Metode conspectus cukup relevan dalam upaya perpustakaan untuk membentuk koleksi inti perpustakaan dengan tetap tidak mengabaikan kebutuhan informasi pengguna, khususnya di lingkungan perguruan tinggi. Pendapat ini senada dengan apa yang diungkapkan oleh Holt dan Hanger (1986) tentang metode conspectus lebih tepat diterapkan di perpustakaan perguruan tinggi. Hal ini disebabkan oleh penjabaran kategori subjek yang sangat mendetail yang merepresentasikan pengukuran kedalaman dan kelengkapan disiplin ilmu tertentu (hlm. 10-14). Kedalaman dan kelengkapan koleksi suatu subjek hanya bisa ditemukan pada perpustakaan-perpustakaan perguruan tinggi daripada perpustakaan umum. Evaluasi koleksi dapat dilakukan secara berkala yang dapat disesuaikan denga kebutuhan informasi staf pengajar dan mahasiswa atau mungkin karena pembukaan program baru yang disertai dengan perubahan kurikulum.

Selanjutnya adalah karena faktor keterbatasan dana. Mengingat sumber dana Perpustakaan FIB berasal dari pihak fakultas dan pihak universitas maka manajemen perpustakaan perlu memanfaatkan anggaran tersebut secara efektif dalam menentukan bahan literatur apa yang akan dikoleksi. Penggunaan dana perpustakaan harus dipertanggungjawabkan, begitu juga dengan pengadaan koleksi yang harus sesuai dengan prioritas pengembangan koleksi inti perpustakaan. 

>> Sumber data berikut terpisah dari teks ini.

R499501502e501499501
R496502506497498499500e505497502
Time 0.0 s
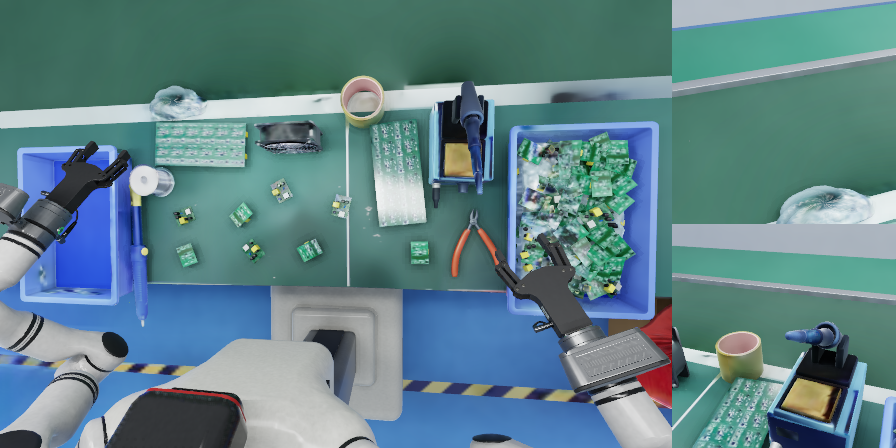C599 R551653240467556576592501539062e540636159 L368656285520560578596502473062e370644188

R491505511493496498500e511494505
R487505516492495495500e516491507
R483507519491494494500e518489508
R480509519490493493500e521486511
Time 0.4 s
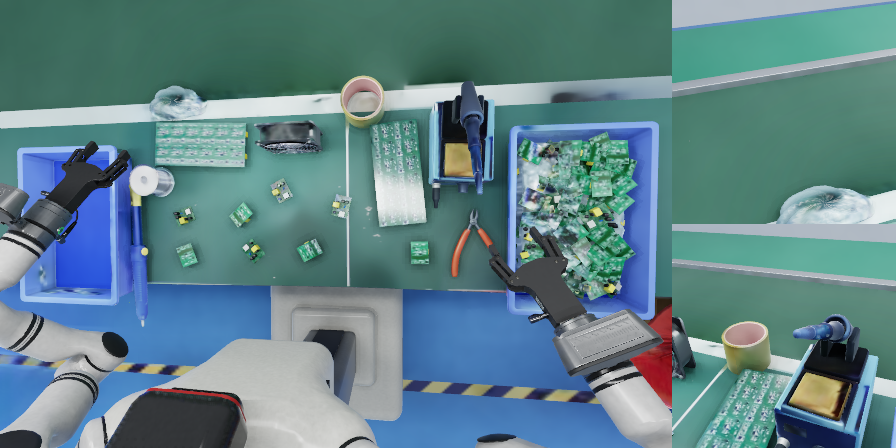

Pemanfaaatan metode conspectus di Perpustakaan FIB masih bersifat sederhana dan belum bisa diterapkan sepenuhnya oleh karena keterbatasan-keterbatasan yang ada di Perpustakaan FIB. Namun, hasil yang diperoleh dapat dijadikan parameter sejauh mana kekuatan koleksi perpustakaan jika dibandingkan dengan perguruan tinggi lain untuk subjek sejenis. Dengan demikian, manajemen perpustakaan dapat menentukan spesialisasi koleksi intinya serta menyeimbangkan kelemahan koleksi dengan menggunakan standar bibliografi yang ada. Untuk konteks yang lebih luas, perpustakaan dapat memanfaatkan hasil analisis kekuatan dan kelemahan koleksi yang diperoleh untuk pembentukan kerja sama antarperpustakaan perguruan tinggi untuk subjek Linguistik. Munroe (2004) mengungkapkan bahwa conspectus dapat digunakan sebagai dasar pertimbangan kerja sama jasa pinjam antarperpustakaan, pengelolaan dana, kebijakan pengembangan koleksi, alat akreditasi, serta prioritas preservasi. Pentingnya mengenai kerja sama perpustakaan atas dasar conspectus juga diutarakan oleh Sullivan (1995). 

Secara filosofis ia mengatakan bahwa tidak ada satu perpustakaan pun yang mampu memenuhi kebutuhan informasinya, karenanya diperlukan suatu kerja sama untuk memperluas cakupan koleksi (hlm. 181). Conspectus, adalah salah satu cara untuk membuat suatu kerangka dasar bagi kerja sama antar perpustakaan.